No dia 13 de dezembro de 2022, o delegado Luiz Marcelo encaminhou ao Ministério Público Estadual, o relatório final sobre o atentado a tiros contra Levi Gomes.

O relatório apontou como "possível autor dos disparos", o autônomo Alessandro Pereira dos Santos, o Coxinha, de 50 anos. Ele foi reconhecido na DIG pela vítima, durante as investigações, com "absoluta certeza e convicção".

Coxinha foi ouvido pelo delegado da DIG uma semana antes da conclusão do relatório final e negou envolvimento no crime. Afirmou que no dia e hora do atentado estava em sua casa, na zona oeste de Marília. A Polícia Civil fez buscas durante as investigações na casa dele, mas nada relacionado ao crime foi localizado.

O relatório apontou que somente cartuchos de pistola calibre 380 foram encontrados no local do atentado, na zona leste de Marília.
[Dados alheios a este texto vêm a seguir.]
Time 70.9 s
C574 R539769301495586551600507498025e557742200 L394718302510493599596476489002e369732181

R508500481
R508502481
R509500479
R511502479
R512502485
Não havia no local projéteis, indicando que os autores do crime pretendiam apenas "dar um susto" no secretário.

VEÍCULO NAS IMAGENS

No dia 27 de outubro de 2021, a Polícia Civil divulgou um vídeo de câmera de segurança mostrando o carro usado no atentado (um Honda Fit, cor prata).
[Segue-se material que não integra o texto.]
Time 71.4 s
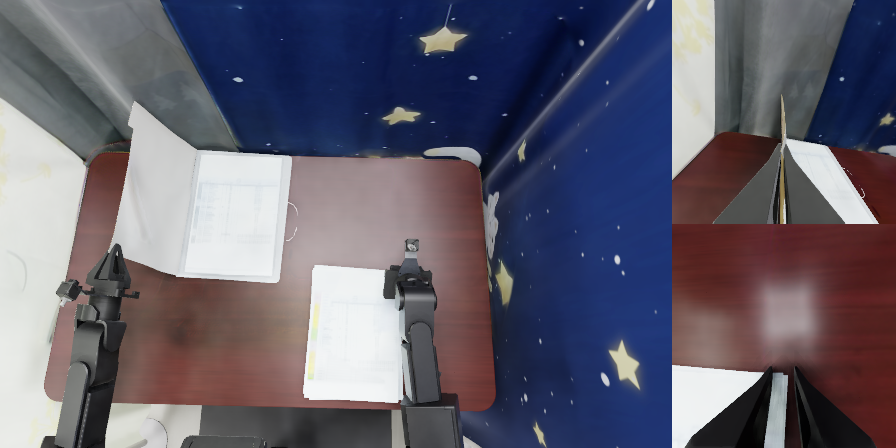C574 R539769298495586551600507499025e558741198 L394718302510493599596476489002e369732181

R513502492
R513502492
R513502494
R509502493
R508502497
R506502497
Outras câmeras de segurança filmaram o veículo circulando pelas redondezas do Bairro Maria Izabel, na Zona Leste, onde foi registrada a ocorrência.

Mesmo o vídeo com melhor qualidade não possibilitou identificar a placa do carro utilizado. Além do automóvel, também é possível ver o vulto de Levi na gravação. O automóvel foi estacionado próximo à casa de Levi antes de ele sair para sua caminhada diária, por volta das 5h da madrugada.

O JORNAL DO POVO apurou que a DIG recebeu informações que o referido veículo seria de Campinas. Foram levantadas imagens estratégicas de várias praças de pedágios nas saídas de Marília. "Não foi detectada passagem de veículo com essas características", disse o delegado da DIG.

ARMAS E MUNIÇÕES

A Polícia Civil apreendeu em julho de 2022 várias armas e munições durante as investigações desse caso. Agentes da Delegacia de Investigações Gerais (DIG) de Marília cumpriram cinco mandados de busca e apreensão na cidade e em Oriente. Durante a ação, foram apreendidos uma pistola calibre 45 importada, um revólver 357 e uma espingarda, além de munições de vários calibres, diversos celulares e cheques. Os cheques foram apreendidos na casa de Coxinha. Não havia armas no local.

As armas apreendidas em Oriente eram de uso legal e tinham numeração, mas não possuíam registro. Por isso, dois responsáveis pelo armamento foram autuados em flagrante por porte ilegal de arma de fogo e liberados após pagamento de fiança.